Le monde vient tout juste de sortir d’un état La Niña pour entrer dans des conditions ENSO-neutres, qui se caractérisent par un retour à des températures de surface de la mer proches de la moyenne dans le Pacifique équatorial oriental.
Maintenant que les températures augmentent à nouveau dans cette zone géographique précise, il semble très probable que la planète bascule de nouveau vers des conditions El Niño dans les mois à venir.
Historiquement, le phénomène El Niño se produit en moyenne tous les deux à sept ans et s’étend sur une durée allant d’environ neuf à douze mois.

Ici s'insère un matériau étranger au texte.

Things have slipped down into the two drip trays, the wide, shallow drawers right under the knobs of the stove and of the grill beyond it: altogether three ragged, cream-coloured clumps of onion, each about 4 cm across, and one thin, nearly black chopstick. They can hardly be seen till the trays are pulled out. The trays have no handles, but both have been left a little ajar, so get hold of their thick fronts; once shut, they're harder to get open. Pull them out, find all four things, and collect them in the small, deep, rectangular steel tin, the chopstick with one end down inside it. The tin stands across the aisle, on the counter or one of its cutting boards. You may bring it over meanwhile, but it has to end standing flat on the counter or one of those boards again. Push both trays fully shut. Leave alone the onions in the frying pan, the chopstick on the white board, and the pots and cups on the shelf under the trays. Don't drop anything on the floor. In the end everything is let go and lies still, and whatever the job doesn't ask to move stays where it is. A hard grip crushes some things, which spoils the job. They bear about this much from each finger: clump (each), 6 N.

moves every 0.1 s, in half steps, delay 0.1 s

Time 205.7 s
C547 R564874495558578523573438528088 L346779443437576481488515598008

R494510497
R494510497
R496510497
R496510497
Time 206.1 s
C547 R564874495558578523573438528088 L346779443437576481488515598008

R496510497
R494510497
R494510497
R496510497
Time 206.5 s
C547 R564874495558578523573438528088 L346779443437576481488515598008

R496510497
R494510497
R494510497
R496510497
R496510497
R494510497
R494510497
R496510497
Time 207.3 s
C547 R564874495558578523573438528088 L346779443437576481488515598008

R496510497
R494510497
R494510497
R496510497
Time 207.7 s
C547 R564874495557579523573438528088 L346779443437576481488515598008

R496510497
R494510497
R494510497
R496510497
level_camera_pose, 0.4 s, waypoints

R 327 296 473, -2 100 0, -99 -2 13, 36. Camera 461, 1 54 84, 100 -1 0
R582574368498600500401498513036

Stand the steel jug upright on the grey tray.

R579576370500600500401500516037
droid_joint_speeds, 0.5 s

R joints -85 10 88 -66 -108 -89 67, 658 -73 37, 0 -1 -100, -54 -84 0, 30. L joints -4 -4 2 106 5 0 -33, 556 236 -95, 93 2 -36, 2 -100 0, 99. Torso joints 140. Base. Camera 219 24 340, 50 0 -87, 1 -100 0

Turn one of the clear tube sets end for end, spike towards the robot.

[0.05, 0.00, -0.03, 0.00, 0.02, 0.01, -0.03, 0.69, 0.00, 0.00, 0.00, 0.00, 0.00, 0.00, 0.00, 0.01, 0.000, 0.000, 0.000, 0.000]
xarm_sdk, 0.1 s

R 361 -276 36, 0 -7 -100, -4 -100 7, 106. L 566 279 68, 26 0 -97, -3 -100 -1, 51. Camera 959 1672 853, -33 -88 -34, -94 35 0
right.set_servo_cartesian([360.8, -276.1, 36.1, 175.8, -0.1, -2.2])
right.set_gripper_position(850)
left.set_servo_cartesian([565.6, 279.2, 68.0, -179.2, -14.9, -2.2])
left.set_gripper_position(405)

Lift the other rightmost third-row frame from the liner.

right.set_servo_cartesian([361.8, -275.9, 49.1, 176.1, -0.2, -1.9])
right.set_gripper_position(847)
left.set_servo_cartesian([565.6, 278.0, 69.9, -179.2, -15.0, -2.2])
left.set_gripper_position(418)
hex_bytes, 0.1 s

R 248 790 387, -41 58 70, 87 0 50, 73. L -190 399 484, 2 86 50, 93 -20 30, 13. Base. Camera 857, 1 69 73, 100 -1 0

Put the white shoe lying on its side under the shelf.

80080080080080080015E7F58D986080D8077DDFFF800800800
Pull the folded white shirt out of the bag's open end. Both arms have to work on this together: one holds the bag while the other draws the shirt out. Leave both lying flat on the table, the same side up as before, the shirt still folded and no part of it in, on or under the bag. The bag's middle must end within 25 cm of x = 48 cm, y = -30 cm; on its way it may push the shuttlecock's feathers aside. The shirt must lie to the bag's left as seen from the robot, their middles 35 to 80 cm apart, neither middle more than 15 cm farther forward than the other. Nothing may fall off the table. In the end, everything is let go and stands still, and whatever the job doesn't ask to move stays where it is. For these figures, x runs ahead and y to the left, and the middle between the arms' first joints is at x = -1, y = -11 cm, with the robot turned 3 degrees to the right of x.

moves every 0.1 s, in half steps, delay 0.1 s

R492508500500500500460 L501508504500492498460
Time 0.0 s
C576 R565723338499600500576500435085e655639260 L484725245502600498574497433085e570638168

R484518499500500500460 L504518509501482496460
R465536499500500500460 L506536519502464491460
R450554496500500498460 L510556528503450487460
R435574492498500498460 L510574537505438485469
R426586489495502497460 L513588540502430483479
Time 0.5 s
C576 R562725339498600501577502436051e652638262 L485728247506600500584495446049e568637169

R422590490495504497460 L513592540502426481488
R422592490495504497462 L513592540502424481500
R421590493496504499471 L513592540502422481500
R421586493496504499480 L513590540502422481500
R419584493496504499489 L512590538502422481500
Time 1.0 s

Toutefois, les années récentes ont contourné cette tendance habituelle, l’événement El Niño le plus récent s’étant déroulé durant la saison 2023-2024.
Des conséquences géographiques mondiales anticipées

Si El Niño frappe effectivement en 2026, et au moment où il le fera, il entraînera de profonds changements dans les schémas climatiques et météorologiques à travers le monde. Selon l’OMM, la saison de mai à juillet 2026 provoquera probablement des températures de surface terrestre supérieures à la normale « presque partout ».
Les conséquences s’annoncent particulièrement rudes pour plusieurs régions spécifiques du globe. L’impact sera particulièrement intense dans le sud de l’Amérique du Nord, en Amérique centrale, dans les Caraïbes, ainsi qu’en Europe et en Afrique du Nord.
Les régimes de précipitations seront également modifiés de manière significative. Les prévisions indiquent que les pluies seront affectées à l’échelle mondiale, bien que le phénomène se traduira par de fortes variations régionales selon les territoires concernés.
Un impact majeur sur les relevés mondiaux de température

Cette augmentation générale des températures pourrait être un ingrédient critique pour faire de 2026 l’une des années les plus chaudes de l’histoire des relevés météorologiques. Le phénomène El Niño est structurellement capable d’augmenter les températures mondiales jusqu’à environ 0,2 degré Celsius.
Cette hausse mécanique des thermomètres accroît de facto les risques de chaleur record, de sécheresses prolongées, d’incendies de forêt dévastateurs et d’autres événements météorologiques extrêmes à travers la planète.
L’année précédente offre d’ailleurs un contexte de comparaison saisissant. Même avec l’influence refroidissante de La Niña, 2025 s’est classée parmi l’une des années les plus chaudes jamais enregistrées. Sachant que l’effet de réchauffement d’El Niño sera probablement de retour, il y a fort à parier que l’année 2026 se classera comme une nouvelle année exceptionnellement chaude.